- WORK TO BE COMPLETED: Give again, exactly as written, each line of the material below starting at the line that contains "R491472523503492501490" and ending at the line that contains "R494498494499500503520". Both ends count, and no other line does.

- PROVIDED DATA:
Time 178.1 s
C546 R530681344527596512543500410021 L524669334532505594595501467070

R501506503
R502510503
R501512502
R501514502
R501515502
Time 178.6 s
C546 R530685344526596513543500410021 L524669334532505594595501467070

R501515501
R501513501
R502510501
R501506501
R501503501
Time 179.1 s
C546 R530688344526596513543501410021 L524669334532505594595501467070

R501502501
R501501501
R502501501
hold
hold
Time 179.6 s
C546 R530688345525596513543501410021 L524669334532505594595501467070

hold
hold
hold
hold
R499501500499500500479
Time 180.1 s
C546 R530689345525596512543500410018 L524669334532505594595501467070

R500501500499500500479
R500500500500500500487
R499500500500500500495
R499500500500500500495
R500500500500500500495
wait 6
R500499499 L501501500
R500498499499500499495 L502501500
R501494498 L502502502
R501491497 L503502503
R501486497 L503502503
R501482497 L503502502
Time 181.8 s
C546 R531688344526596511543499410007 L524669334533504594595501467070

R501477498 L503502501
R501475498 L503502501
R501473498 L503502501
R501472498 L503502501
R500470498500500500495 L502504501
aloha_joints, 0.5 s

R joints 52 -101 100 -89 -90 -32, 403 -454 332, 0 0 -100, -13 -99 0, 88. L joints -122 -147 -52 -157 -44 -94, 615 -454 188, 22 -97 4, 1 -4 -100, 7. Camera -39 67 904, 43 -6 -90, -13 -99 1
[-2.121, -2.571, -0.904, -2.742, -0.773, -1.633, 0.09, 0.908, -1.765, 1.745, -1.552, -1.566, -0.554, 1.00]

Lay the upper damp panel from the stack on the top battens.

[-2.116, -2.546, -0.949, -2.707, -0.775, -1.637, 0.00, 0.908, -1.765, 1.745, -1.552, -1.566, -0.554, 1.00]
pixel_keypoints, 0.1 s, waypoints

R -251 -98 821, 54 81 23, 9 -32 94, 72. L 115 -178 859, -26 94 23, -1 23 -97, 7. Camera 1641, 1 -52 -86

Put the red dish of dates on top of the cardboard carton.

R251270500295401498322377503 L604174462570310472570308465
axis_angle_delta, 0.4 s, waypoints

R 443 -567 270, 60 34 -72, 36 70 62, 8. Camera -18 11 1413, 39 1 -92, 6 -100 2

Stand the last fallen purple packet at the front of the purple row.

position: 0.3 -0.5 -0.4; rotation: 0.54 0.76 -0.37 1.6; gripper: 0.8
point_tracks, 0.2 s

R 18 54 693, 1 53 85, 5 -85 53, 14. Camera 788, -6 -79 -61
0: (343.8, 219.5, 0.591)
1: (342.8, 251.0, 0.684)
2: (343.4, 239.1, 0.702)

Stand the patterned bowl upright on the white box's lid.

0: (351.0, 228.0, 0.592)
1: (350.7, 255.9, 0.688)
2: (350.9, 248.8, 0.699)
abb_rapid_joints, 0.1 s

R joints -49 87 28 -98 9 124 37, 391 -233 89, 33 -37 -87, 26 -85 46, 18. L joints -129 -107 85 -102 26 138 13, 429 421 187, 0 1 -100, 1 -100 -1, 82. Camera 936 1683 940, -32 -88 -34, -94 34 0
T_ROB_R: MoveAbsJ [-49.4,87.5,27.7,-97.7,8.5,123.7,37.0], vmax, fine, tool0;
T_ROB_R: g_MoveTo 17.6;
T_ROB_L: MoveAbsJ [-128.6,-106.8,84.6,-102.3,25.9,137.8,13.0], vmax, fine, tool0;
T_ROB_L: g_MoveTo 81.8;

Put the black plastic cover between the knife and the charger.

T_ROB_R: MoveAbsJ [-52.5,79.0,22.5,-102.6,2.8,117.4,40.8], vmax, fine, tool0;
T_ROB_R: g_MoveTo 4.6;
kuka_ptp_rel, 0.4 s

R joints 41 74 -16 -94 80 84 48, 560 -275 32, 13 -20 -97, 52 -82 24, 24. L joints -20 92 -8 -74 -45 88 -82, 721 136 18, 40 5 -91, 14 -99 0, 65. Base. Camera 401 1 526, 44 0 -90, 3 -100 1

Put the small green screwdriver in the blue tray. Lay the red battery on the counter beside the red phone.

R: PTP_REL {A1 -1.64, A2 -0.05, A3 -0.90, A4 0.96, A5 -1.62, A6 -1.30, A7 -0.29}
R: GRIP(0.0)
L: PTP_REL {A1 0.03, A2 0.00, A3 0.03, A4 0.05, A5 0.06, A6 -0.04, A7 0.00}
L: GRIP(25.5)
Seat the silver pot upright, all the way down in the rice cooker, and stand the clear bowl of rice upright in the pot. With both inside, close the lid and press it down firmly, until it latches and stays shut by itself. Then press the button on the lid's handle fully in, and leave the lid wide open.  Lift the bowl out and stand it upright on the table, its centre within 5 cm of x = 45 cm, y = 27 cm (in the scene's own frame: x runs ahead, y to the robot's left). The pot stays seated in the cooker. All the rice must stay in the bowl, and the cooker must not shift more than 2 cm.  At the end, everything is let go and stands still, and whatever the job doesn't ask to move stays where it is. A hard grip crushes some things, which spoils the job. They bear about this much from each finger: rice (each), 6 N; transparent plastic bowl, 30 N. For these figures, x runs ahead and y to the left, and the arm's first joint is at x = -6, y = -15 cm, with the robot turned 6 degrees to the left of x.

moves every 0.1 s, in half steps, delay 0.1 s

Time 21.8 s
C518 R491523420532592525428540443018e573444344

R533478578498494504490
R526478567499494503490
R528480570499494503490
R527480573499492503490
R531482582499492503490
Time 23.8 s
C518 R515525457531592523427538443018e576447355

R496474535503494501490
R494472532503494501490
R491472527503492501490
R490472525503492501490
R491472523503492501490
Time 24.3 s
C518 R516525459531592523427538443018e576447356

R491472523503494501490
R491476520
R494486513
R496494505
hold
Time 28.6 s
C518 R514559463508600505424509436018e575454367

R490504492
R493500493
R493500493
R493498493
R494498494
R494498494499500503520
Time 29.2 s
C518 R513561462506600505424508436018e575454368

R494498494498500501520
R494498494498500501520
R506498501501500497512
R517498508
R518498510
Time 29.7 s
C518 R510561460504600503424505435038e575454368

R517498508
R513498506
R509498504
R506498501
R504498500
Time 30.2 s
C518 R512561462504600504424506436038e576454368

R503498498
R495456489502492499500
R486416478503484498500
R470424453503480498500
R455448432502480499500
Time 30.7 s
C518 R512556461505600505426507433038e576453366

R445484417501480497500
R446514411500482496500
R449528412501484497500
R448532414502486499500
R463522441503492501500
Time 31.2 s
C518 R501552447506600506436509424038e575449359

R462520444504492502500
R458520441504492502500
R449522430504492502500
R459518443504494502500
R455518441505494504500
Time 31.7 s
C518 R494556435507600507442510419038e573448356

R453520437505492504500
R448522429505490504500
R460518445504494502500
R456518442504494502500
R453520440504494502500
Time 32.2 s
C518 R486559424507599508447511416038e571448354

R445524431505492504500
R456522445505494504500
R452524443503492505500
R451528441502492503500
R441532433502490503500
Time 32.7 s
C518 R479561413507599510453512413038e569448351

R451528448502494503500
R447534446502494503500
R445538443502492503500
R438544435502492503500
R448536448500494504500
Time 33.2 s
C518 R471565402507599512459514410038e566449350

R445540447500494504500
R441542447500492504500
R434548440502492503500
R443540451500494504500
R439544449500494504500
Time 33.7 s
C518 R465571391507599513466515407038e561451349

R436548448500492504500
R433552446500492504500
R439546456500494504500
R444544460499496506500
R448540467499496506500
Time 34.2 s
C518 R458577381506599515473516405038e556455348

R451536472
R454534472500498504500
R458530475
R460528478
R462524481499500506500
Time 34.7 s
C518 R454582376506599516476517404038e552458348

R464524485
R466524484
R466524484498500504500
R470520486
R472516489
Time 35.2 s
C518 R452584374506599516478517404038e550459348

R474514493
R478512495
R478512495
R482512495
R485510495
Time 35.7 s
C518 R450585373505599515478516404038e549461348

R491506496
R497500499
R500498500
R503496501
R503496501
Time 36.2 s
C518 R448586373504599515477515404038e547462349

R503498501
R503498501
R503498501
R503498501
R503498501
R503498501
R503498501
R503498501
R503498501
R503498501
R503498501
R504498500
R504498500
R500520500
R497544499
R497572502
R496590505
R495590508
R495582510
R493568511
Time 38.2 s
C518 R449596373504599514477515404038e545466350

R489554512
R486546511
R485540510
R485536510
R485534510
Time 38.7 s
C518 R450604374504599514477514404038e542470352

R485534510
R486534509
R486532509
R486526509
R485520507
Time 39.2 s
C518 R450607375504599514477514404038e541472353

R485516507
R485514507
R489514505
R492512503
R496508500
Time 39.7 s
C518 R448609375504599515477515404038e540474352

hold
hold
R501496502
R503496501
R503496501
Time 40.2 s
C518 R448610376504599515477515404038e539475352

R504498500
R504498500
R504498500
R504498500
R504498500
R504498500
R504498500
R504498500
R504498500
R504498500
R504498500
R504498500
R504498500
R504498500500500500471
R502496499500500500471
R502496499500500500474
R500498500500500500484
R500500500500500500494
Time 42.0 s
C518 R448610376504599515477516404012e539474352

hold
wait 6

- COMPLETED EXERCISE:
R491472523503492501490
Time 24.3 s
C518 R516525459531592523427538443018e576447356

R491472523503494501490
R491476520
R494486513
R496494505
hold
Time 28.6 s
C518 R514559463508600505424509436018e575454367

R490504492
R493500493
R493500493
R493498493
R494498494
R494498494499500503520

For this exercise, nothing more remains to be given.